Rooney, a vegetarian who wore plastic rather than leather shoes to avoid killing animals, pioneered the marketing of high-deductible catastrophic insurance policies, which could be coupled with tax-advantaged saving accounts to pay for non-catastrophic health-care costs. These medical savings accounts made perfect sense to a free-market ideologue like Rooney, even if they were initially regarded as a screwball invention that ran contrary to the basic concept of comprehensive employer-based insurance. Rooney channeled millions of dollars from his company’s political action committees to the campaigns of G.O.P. legislators. He walked the halls of the U.S. Capitol himself, sometimes making as many as ten thirty-minute visits a day to congressional offices.

... Rooney and his G.O.P. allies (with, it should be said, Democratic acquiescence) moved American health insurance in a direction contrary to that taken by most every other nation in the developed world. It is also contrary to the needs of those unlucky enough to get sick. Whereas insurers once asked policyholders to pay a nominal $25 or $50 for a doctor’s visit or a CT scan, they now require them to foot as much as 25 or even 50 percent of the bill. What looks like a reasonably priced policy, at least in terms of premiums, can bring on sky-high bills and serious debt in no time.

For employers, of course, these policies are a bonanza: every dollar insurers save by shifting medical costs to consumers will lower the tab that employers pay for coverage.
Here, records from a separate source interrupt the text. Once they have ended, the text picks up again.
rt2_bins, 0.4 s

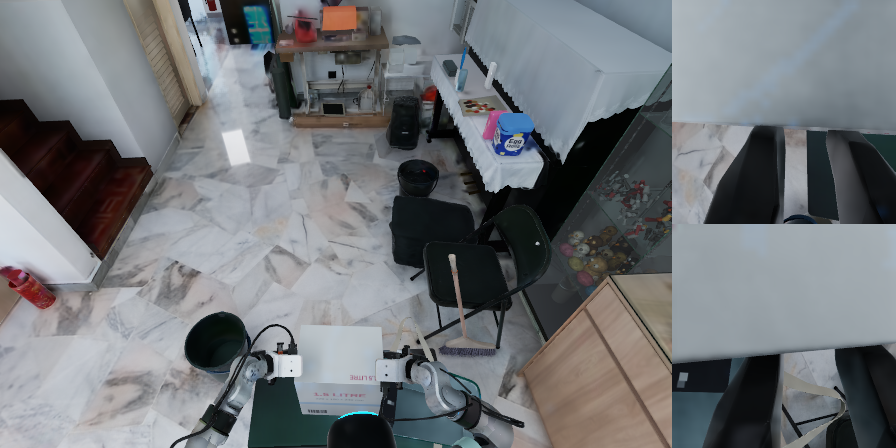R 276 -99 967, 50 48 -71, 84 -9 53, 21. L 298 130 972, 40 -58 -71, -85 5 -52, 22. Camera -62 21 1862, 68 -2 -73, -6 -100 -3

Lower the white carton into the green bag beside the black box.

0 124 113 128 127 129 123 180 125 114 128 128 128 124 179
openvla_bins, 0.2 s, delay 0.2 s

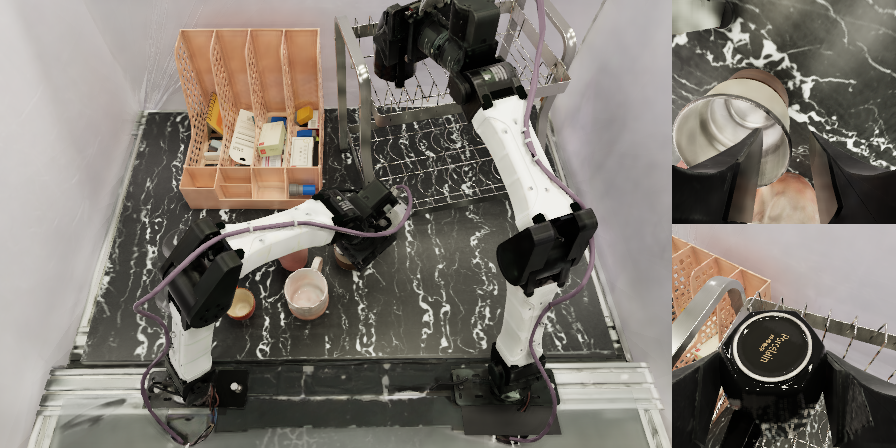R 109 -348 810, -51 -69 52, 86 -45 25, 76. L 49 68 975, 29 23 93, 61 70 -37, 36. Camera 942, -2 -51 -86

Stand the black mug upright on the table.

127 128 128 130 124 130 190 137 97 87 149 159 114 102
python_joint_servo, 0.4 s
In 2011, Helen Darling, who was then head of the National Business Group on Health (which describes itself as the “only non-profit organization devoted exclusively to representing large employers’ perspective on national health policy”), was quite frank about this equation. Moving from copays to coinsurance, she said, amounted to “a more subtle way to increase what the consumer pays. We are clearly seeing a march toward a more aggressive consumerist system.”

2 comments:

Anonymous said...

As a longtime Democrat who has had Obamacare for a couple of years now I'm starting to think that this may be the biggest calamity to ever hit the Democrat party. At least since the Civil War. I'm wondering if the world's oldest political party is finally coming to an end. Don't see how they can recover from this. It is such an incredible disaster, in all ways, on all fronts. I'm certainly done with them.

Anonymous said...

If you look at third world Republics across the world, the norm more or less is low paid health care workers and a lower tech infrastructure and socialization of some kind. It is fairly simple, a third world worker (wage earner) cannot pay for a first world ++++ costing health care system, something will have to give then eventually break down, sooner or later...
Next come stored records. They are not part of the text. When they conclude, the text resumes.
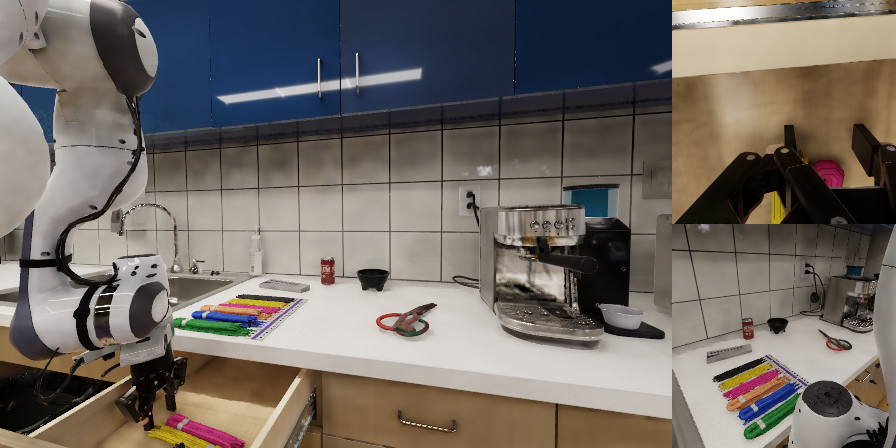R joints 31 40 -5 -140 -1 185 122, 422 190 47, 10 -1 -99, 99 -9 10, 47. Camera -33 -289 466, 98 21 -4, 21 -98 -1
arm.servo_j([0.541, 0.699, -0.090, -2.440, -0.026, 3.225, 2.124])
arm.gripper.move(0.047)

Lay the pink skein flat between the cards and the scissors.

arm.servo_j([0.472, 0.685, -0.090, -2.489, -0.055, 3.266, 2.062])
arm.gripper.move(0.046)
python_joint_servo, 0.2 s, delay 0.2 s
The political economy of this is fairly simple, the system will break down sooner or later, likely crash as the western republic's currency and economy crashes. Then of course the demand for adequate social services and rights will start to build up. Still the overall political economy situation is unlikely to change, you can't squeeze first world health care out of a third world economy made up of a third world level workforce. So the downward pressure on wages on all healthcare workers will begin, also likely a greater increase of importing out of country health workers who will work cheaper.


The dying western republic in question going third world will move toward the average norm in terms of a third world republic's health care system--in time. Likely some socialisation will come into play since the greater hostile political strife that always happens in third world republics.

Obviously the elites through their think tanks etc know this future is going to happen and are trying to get ahead of it. In effect they are to a large extent increasing the rate to decay to a third world economy. People buying over priced infective health care cannot work well, or consume well under such economic and ill health pressures.

This is just another part of the overall situation of the western republics going toward third world since the end of the cold war era. Thankfully the internet/cell phones/modern media is a partial replacement of the positive political force for the western republics that the cold war was, it is slowing down the decay some.